In the PyMC Labs study, the researchers compared each AI response to five anchor statements that represented the Likert scale from “definitely not” to “definitely yes.” That’s how they measured how close an AI’s free-text answer was to a real human reaction.
We’ll do a simplified version of that for marketing. Instead of “purchase intent,” our anchors will capture customer sentiment or decision confidence toward your product or message.
You’ll create:
A short set of five anchor statements that represent your customer’s mindset from strongly negative to strongly positive. These act as “reference points” for your digital-twin customer when evaluating new ideas, campaigns, or positioning.
Do the following steps:
1. Start with your behavioral insights from Step 2.
You don’t need to analyze them yourself. Just paste your list of motivations, objections, and emotional drivers into the next prompt. The AI will use this context to figure out what “yes” and “no” sound like in your customer’s voice.
Based on the customer insights uploaded, create five anchor statements that represent how a customer might respond to a new product or message — ranging from “definitely not interested” to “definitely yes.”
The statements should:
Sound like real customer language
Reflect emotional tone and reasoning (not just numbers)
Be short, clear, and natural
Output in this format:
1. Definitely not → [statement]
2. Probably not → [statement]
3. Unsure → [statement]
4. Probably yes → [statement]
5. Definitely yes → [statement]
Example Output
Definitely not: “This sounds too complex for our team — not worth switching.”
Probably not: “It’s interesting, but I’m not sure it solves our core problem.”
Unsure: “I can see the value, but I’d need proof it integrates with our stack.”

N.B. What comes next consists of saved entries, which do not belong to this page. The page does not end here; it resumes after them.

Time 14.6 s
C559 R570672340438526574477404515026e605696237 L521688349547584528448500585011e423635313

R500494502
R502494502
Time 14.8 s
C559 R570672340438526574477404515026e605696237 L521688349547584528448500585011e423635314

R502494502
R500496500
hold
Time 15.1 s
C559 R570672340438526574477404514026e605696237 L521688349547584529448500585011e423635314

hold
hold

Probably yes: “This could replace two of our current tools — I’d want a demo.”
Definitely yes: “This is exactly what we’ve been looking for — I’d buy it today.”

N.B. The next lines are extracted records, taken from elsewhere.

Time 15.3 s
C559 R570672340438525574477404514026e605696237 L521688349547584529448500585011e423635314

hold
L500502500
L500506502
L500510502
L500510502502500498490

Step 4: Build Your Digital Twin Customer
Now that you have your anchor statements, it’s time to bring everything together, your behavioral insights and semantic anchors, inside an AI project to build your digital twin.
In the PyMC Labs × Colgate study, this was the moment the researchers “conditioned” the model: they told it who it was and let it respond to new concepts as if it were a real person.
We’ll do the same thing just applied to B2B marketing.
You’ll create a Digital Twin Customer inside Claude Projects (or ChatGPT if you prefer).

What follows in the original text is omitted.